Dulcinea Langfelder

An artist at the core of Montreal’s inventive multi-disciplinary creativity

At 17, she traveled to Europe for the first time, and discovered a small pantomime theater in Tivoli Garden, in Copenhagen. The stage was empty. She imagined mime – which she knew nothing about – as an artform that combined dance and theatre, and decides that it was what she wanted to do.

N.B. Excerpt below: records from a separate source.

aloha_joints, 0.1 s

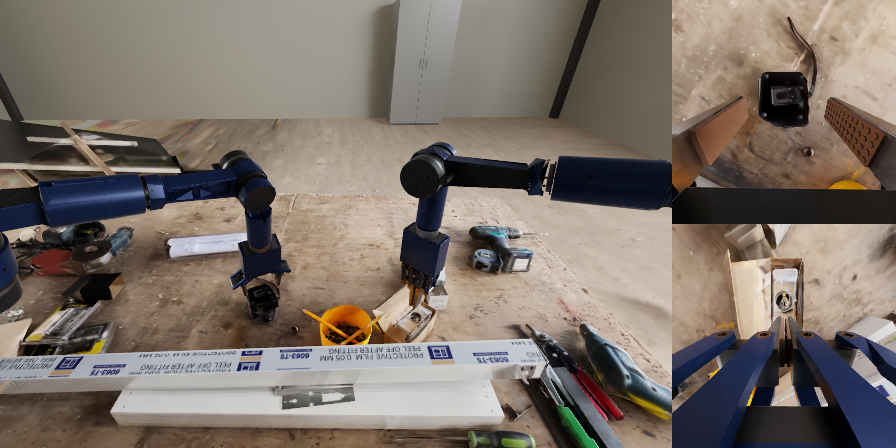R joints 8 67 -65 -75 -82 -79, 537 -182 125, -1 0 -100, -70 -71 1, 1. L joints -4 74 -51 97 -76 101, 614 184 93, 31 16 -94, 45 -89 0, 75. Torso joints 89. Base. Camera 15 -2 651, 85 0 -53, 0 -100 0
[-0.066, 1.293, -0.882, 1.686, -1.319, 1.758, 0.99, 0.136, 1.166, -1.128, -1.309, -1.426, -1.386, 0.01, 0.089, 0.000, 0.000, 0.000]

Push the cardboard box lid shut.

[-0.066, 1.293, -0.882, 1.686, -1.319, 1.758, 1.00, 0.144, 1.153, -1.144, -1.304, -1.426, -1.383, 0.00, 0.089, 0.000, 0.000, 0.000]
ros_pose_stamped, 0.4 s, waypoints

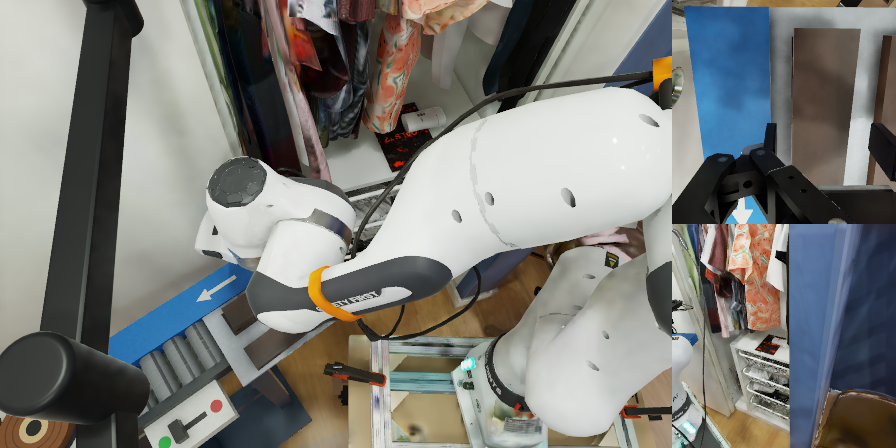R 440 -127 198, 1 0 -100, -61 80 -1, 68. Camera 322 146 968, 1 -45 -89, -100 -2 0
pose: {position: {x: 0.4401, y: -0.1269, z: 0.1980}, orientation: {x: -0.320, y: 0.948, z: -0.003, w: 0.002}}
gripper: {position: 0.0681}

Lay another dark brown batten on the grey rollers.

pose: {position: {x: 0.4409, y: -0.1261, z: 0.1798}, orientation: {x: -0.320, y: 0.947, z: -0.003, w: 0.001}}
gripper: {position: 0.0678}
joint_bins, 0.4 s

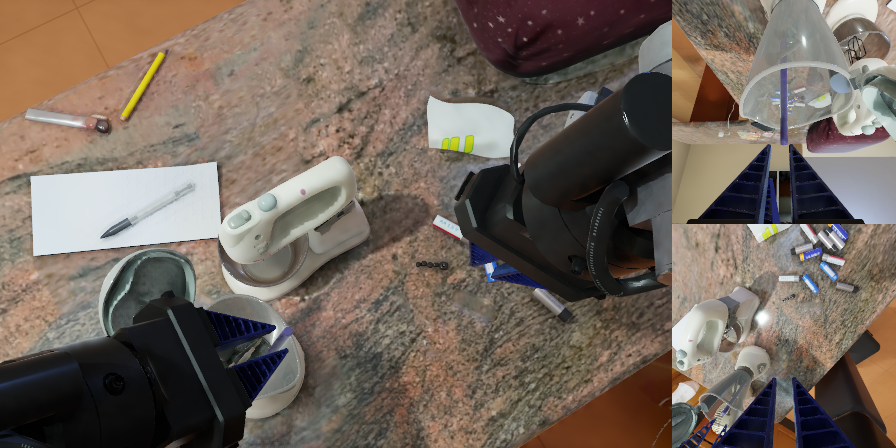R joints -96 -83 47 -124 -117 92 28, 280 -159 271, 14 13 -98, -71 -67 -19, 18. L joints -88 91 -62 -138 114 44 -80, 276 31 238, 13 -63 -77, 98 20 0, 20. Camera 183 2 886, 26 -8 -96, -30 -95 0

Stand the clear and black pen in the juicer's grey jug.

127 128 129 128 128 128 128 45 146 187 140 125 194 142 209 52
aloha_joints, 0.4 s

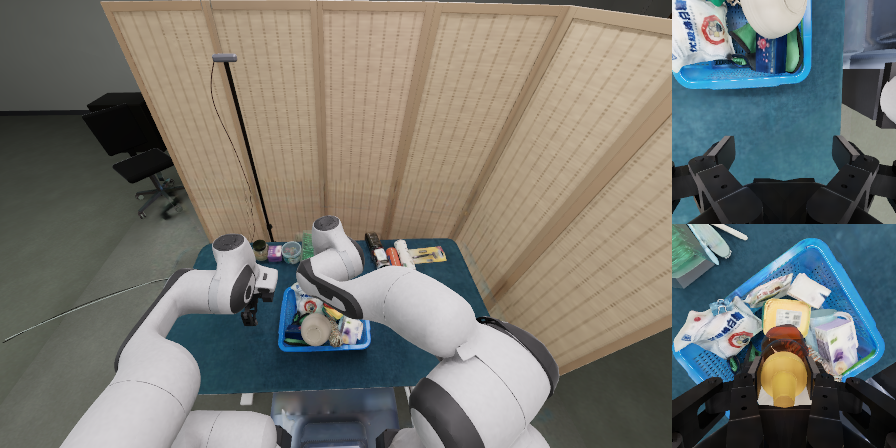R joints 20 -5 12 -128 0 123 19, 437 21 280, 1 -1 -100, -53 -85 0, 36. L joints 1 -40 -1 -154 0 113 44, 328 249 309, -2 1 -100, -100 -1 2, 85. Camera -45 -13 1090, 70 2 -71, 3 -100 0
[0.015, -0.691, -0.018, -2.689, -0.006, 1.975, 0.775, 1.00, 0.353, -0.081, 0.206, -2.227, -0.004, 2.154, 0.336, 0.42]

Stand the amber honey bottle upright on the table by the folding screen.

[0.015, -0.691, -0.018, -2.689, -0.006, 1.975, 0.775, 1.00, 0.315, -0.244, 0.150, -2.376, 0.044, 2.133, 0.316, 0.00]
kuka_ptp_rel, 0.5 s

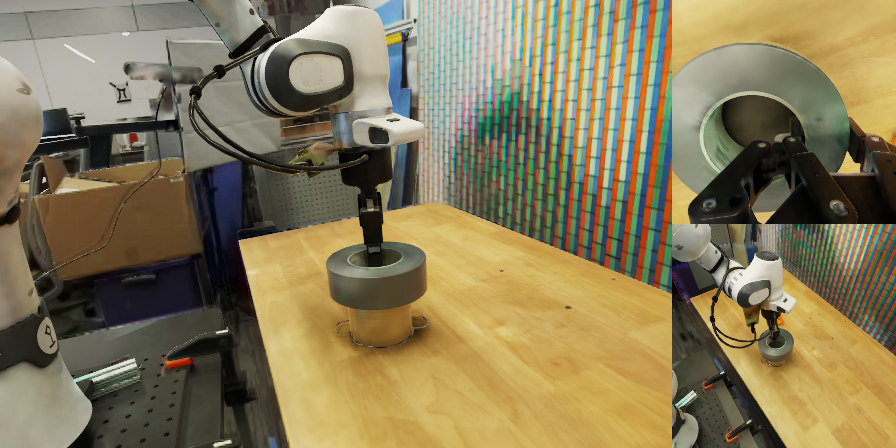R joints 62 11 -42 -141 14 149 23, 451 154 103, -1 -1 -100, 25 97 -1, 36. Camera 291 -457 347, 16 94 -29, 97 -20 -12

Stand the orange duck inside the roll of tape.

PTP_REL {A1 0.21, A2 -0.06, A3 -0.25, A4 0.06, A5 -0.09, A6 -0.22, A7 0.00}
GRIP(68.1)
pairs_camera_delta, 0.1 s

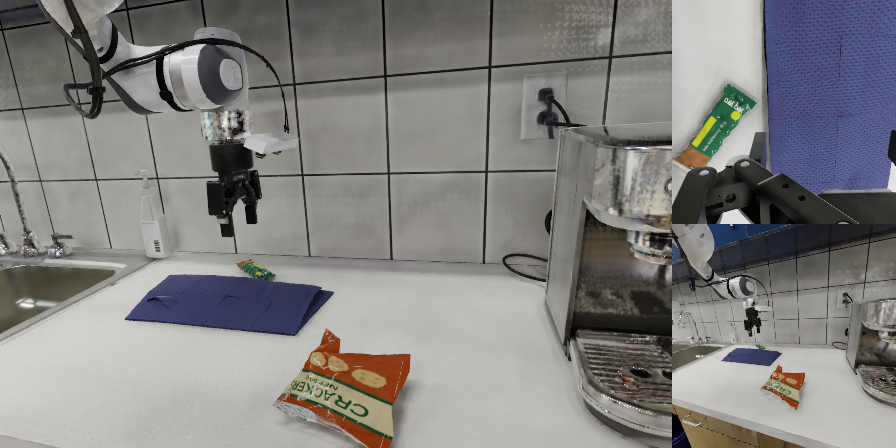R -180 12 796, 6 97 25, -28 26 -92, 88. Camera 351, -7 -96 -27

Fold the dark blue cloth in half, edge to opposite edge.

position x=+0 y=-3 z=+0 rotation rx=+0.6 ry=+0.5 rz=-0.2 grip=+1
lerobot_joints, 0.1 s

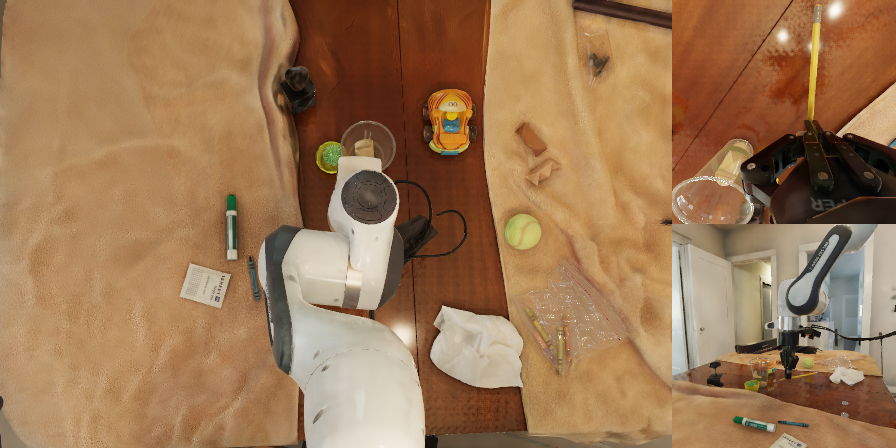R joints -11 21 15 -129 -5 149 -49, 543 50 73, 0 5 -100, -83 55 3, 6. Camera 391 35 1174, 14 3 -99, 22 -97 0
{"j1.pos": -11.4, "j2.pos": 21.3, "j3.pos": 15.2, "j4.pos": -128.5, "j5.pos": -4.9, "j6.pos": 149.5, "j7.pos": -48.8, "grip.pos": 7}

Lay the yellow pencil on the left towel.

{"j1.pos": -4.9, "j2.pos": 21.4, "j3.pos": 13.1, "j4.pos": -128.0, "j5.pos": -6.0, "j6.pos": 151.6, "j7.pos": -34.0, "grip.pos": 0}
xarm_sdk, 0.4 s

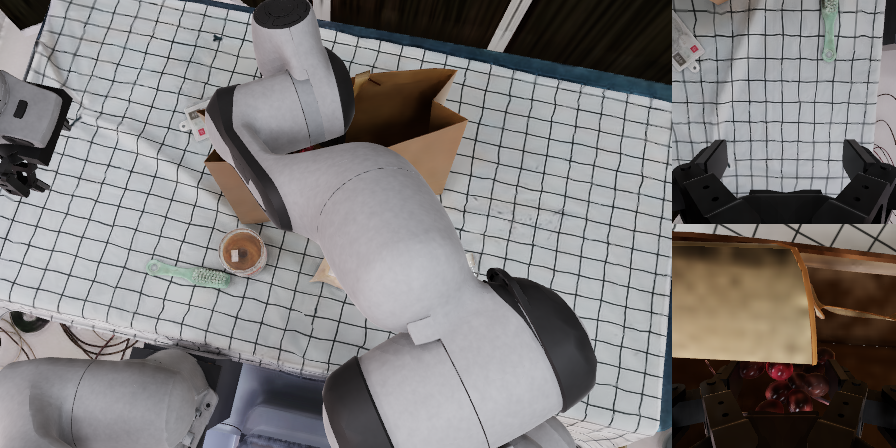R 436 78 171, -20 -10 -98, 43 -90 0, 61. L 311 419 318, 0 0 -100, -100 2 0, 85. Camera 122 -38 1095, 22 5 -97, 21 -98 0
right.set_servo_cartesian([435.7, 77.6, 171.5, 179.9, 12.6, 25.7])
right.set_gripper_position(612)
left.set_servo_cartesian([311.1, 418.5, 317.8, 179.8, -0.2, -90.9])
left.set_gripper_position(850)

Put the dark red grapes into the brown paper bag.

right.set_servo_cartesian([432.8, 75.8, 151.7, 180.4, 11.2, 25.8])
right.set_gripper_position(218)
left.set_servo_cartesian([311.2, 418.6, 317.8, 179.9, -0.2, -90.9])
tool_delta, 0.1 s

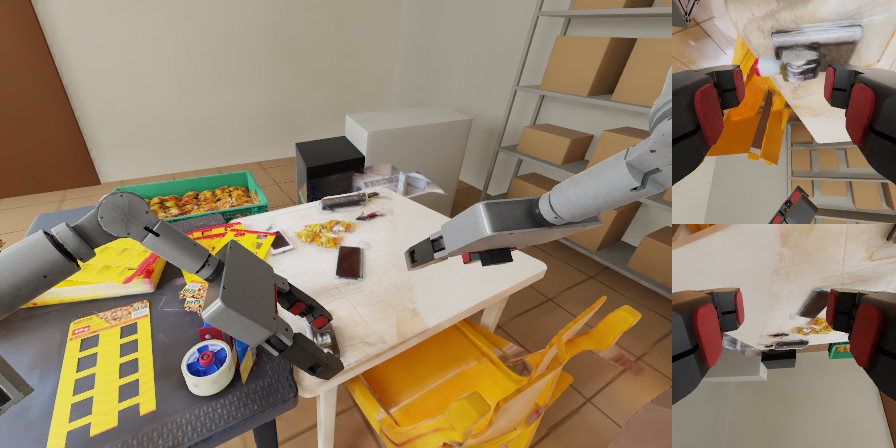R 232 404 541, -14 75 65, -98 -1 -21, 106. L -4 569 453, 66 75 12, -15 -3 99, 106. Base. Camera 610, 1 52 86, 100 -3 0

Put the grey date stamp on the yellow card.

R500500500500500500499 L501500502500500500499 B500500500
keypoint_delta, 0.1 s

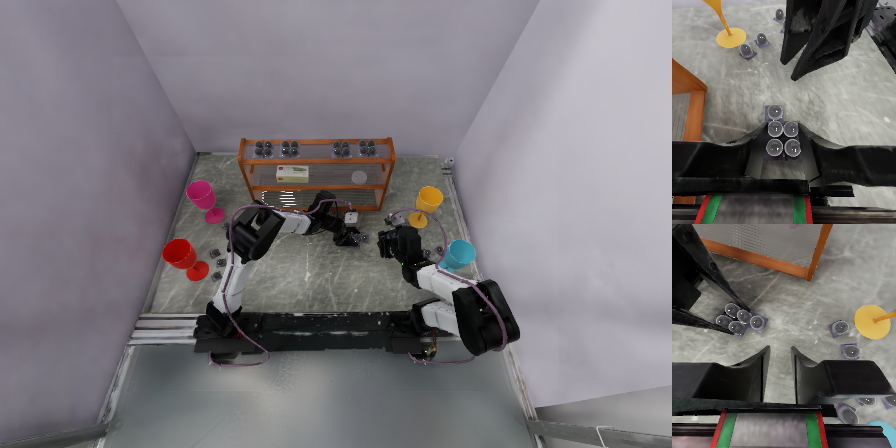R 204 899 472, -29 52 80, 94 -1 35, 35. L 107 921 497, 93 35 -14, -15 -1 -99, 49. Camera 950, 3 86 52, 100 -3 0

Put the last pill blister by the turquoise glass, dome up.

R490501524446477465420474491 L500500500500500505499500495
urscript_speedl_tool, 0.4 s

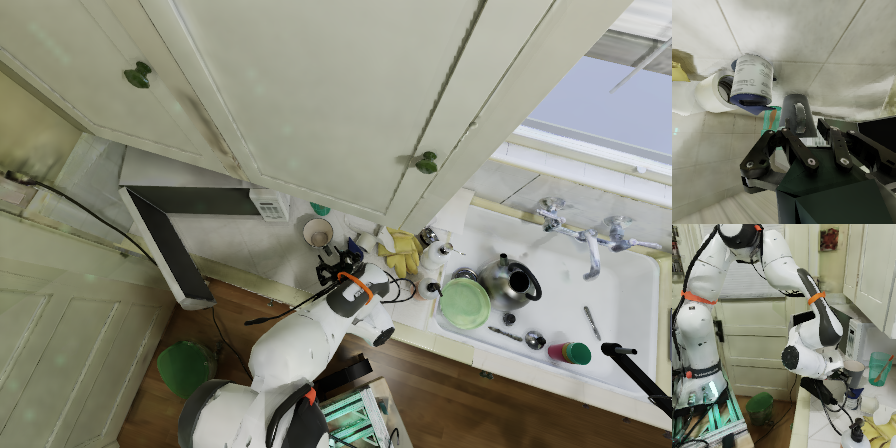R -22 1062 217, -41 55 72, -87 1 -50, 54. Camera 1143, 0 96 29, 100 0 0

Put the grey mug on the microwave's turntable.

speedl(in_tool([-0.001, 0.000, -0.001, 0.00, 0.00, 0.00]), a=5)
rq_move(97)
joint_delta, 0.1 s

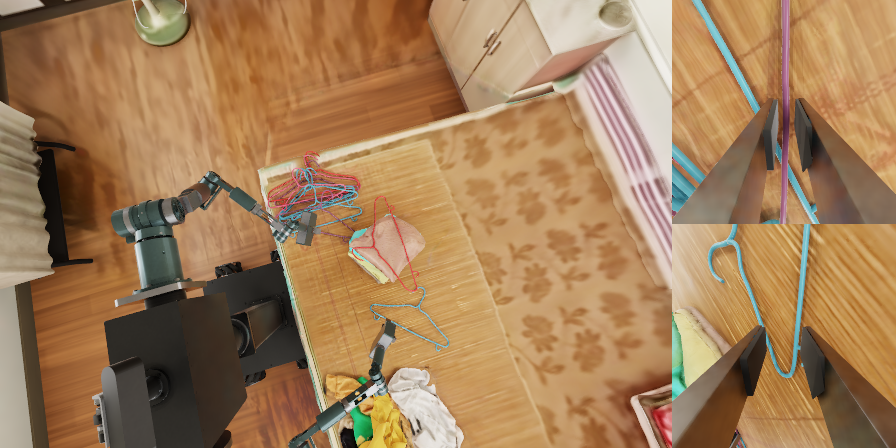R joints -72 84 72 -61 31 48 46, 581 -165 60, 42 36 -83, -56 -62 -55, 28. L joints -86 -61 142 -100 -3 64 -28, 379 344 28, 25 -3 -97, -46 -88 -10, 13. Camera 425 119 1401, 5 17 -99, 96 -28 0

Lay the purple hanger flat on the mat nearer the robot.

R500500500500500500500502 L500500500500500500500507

She spent a year in London, at the Ovalhouse, a theater and youth club, where she worked alongside marginalised young artists… a few of whom would become stars, like John Ratzenberger (Cheers) and Pierce Brosnan (Bond). She took mime classes given by Iris Walton, a student of Étienne Decroux, who encouraged her to go work with the mime master (who is already 84).

In 1975, she went to Paris to study with Étienne Decroux and also took 6 classes of classical ballet a week. When Decroux’s assistants, Jean Asselin and Denise Boulanger, returned to Montreal to establish their company, they invited Dulcinea to join La Troupe Omnibus so she moved to Montreal in 1978. In Paul Buissonneau’s warehouse, where Omnibus rehearsed, Dulcinea discovered a hoop, whose diameter was exactly her height. She started working with this object that would become her talisman. She left Omnibus in 1982, and Paul gave her the hoop which would follow her everywhere until 1993.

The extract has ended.